Today, I am 20 years old. I am also alone.
Also today, I drove 35 miles to the nearest "large" town from my small town college. I had my photo taken for my passport, got lost in the "big city" of twenty-thousand people, got un-lost without using my GPS, dealt with the crabby automotive employees at Walmart, and ordered some deliciously greasy Chinese take-out.
P.S.--I also did all of those things...alone.
If someone would have told me that I would be okay with having to do things on my own even 4 years ago, I probably would have cried. Even a couple of years ago I firmly believed I would have a permanent fixture next to me everywhere I went.
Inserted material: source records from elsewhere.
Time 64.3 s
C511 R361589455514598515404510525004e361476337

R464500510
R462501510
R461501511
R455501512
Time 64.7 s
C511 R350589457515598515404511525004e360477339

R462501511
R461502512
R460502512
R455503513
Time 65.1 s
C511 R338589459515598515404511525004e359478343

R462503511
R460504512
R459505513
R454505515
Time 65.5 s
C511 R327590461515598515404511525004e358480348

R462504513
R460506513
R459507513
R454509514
And I can distinctly remember measuring my worth and status in the world by who was constantly by my side.
But here I am, sitting on my couch in my cool-cat apartment, listening to classical music on Pandora obnoxiously loud and spilling my words out into an article. Alone. And I am okay with that.
Life is rough, and it is so great to have people who can hold me up when I am at rock-bottom. But it's even more rewarding to be able to pick yourself up off the bathroom floor at 2 a.m. and realize you are strong enough completely on your own.
Society likes to make us believe we can't really enjoy things or feel things without being surrounded by others. It likes to make us think all of our happiness can literally be inside one other person.
But, I promise you, this isn't true. I spent almost the entire day on my own. I made my own decisions. I smiled at whoever I wanted, and I laughed when I felt the urge. At this point in my life, when I am completely alone, I feel the happiest and most free.
Happiness and freedom aren't bottled up inside of other people. They are both everywhere, and free for the taking.
You don't have to do everything on your own, just try to do a few, uninterrupted things for yourself and by yourself. Grab a quick lunch at a cute diner. Read a book at a park. Take a walk. Go to a concert on your college campus. Visit the new art gallery. Run some errands. You can even just stay home and bake cookies or binge watch Grey's Anatomy.
Just simply allow yourself to be alone with yourself--and truly get to know that person. You might be surprised what you find. And who knows? You might even find happiness, joy, and freedom along the way.